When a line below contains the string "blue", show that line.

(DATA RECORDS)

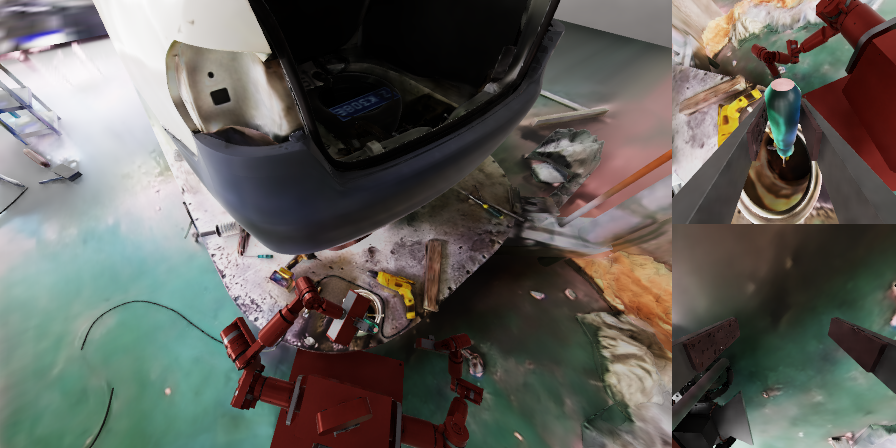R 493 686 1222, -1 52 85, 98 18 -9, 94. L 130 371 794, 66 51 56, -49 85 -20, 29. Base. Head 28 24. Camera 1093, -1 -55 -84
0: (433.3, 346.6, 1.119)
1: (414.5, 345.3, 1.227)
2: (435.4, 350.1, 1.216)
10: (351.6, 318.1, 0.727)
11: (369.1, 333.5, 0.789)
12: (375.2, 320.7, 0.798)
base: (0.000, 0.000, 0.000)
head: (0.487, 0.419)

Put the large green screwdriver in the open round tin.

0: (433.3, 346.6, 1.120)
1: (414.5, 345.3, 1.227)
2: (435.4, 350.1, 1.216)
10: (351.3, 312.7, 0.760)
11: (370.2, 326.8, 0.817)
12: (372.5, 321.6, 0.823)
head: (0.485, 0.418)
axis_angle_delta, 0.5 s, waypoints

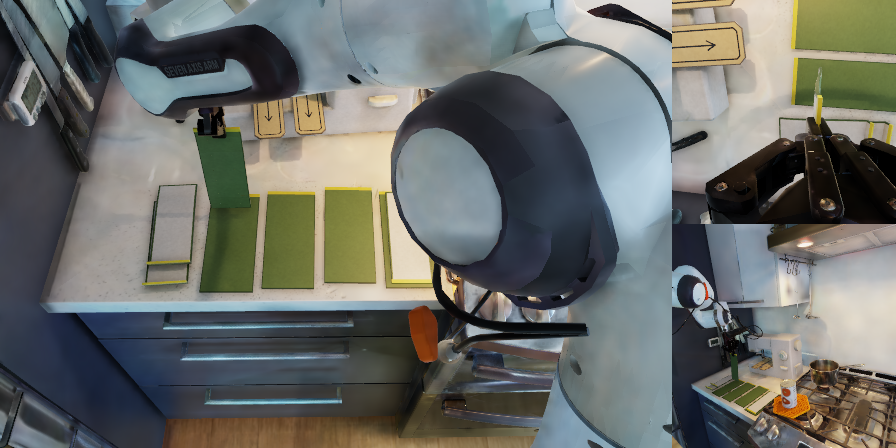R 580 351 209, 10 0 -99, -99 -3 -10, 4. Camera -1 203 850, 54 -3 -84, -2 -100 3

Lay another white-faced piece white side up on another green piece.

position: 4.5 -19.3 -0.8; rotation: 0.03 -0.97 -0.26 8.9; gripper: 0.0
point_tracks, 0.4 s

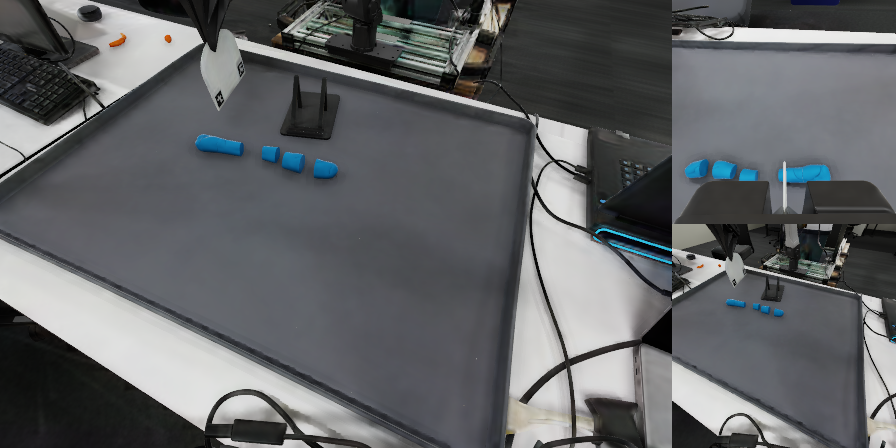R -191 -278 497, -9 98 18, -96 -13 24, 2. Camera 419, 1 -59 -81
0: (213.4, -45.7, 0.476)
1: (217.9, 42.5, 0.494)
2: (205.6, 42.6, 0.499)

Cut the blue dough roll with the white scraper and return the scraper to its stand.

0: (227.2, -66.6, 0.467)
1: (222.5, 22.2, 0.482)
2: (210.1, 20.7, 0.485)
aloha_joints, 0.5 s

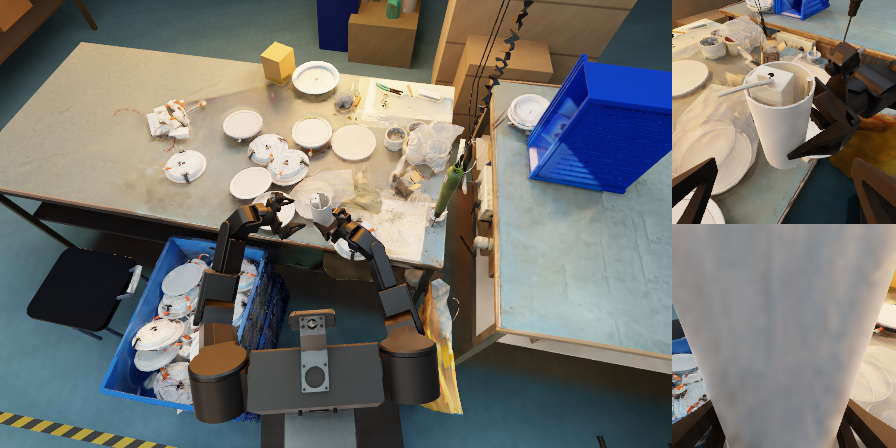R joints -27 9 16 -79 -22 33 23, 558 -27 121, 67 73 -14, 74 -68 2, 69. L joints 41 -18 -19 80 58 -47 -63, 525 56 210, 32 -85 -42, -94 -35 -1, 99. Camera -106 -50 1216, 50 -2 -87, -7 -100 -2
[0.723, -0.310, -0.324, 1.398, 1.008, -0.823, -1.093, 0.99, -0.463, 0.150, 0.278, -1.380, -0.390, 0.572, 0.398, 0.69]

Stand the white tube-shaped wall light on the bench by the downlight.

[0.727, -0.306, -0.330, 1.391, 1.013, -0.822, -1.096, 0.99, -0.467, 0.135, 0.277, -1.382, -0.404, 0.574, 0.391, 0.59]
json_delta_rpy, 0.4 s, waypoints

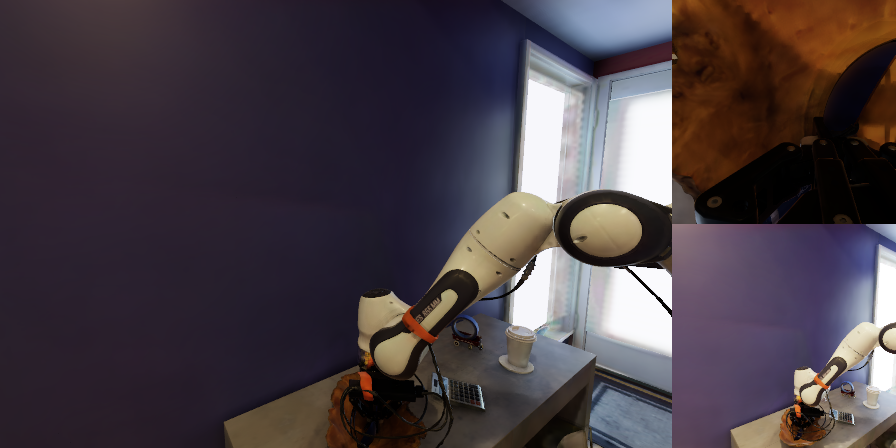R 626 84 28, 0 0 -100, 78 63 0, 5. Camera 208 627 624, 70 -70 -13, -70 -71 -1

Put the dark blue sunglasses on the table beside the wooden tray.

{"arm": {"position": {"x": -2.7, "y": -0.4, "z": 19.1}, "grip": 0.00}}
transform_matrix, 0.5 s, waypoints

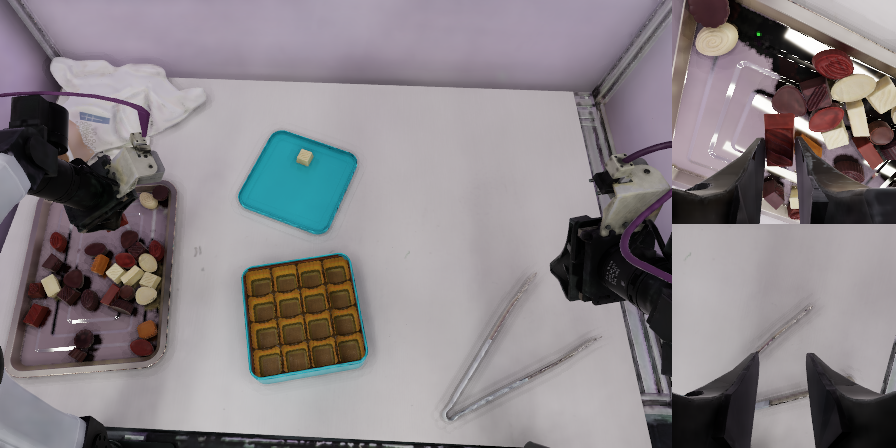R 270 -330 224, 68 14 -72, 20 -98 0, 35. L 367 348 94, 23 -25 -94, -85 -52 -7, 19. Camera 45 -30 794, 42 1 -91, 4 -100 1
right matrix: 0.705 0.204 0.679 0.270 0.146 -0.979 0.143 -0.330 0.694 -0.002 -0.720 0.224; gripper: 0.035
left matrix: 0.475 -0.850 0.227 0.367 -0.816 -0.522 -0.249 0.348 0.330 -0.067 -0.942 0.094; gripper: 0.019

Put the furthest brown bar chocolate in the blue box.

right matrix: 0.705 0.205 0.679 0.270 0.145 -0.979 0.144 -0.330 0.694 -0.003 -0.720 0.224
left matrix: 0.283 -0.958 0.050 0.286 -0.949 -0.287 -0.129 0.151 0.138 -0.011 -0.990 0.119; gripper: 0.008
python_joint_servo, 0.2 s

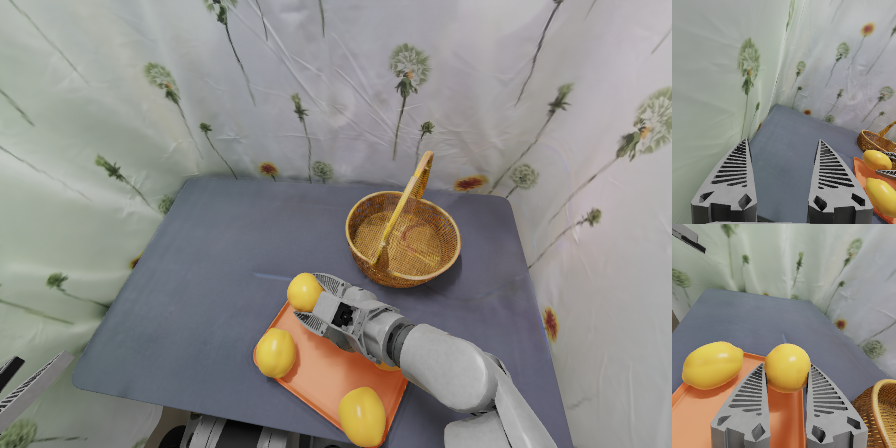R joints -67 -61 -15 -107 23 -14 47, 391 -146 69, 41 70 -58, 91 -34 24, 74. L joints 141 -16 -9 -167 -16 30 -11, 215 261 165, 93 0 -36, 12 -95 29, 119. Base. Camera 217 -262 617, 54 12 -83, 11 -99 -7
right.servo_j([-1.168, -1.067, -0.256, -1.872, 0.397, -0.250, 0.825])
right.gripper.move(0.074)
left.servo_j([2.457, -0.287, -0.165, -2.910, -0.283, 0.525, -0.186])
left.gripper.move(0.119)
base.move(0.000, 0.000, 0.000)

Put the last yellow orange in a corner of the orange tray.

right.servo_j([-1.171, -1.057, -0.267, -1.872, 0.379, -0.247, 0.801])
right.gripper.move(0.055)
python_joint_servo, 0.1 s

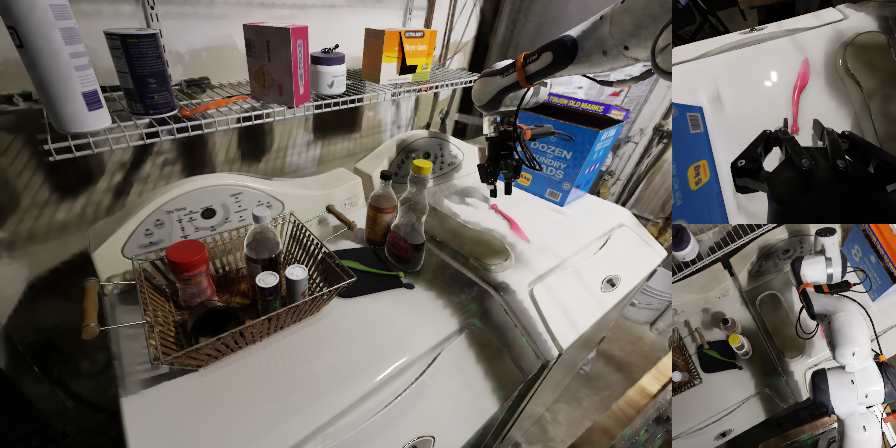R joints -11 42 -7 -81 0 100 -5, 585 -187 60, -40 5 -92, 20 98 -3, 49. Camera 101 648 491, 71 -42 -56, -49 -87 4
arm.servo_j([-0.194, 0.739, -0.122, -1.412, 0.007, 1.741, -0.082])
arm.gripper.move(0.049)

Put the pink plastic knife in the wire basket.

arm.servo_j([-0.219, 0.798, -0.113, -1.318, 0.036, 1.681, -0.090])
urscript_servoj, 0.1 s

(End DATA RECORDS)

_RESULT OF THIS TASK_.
Cut the blue dough roll with the white scraper and return the scraper to its stand.
Put the dark blue sunglasses on the table beside the wooden tray.
Put the furthest brown bar chocolate in the blue box.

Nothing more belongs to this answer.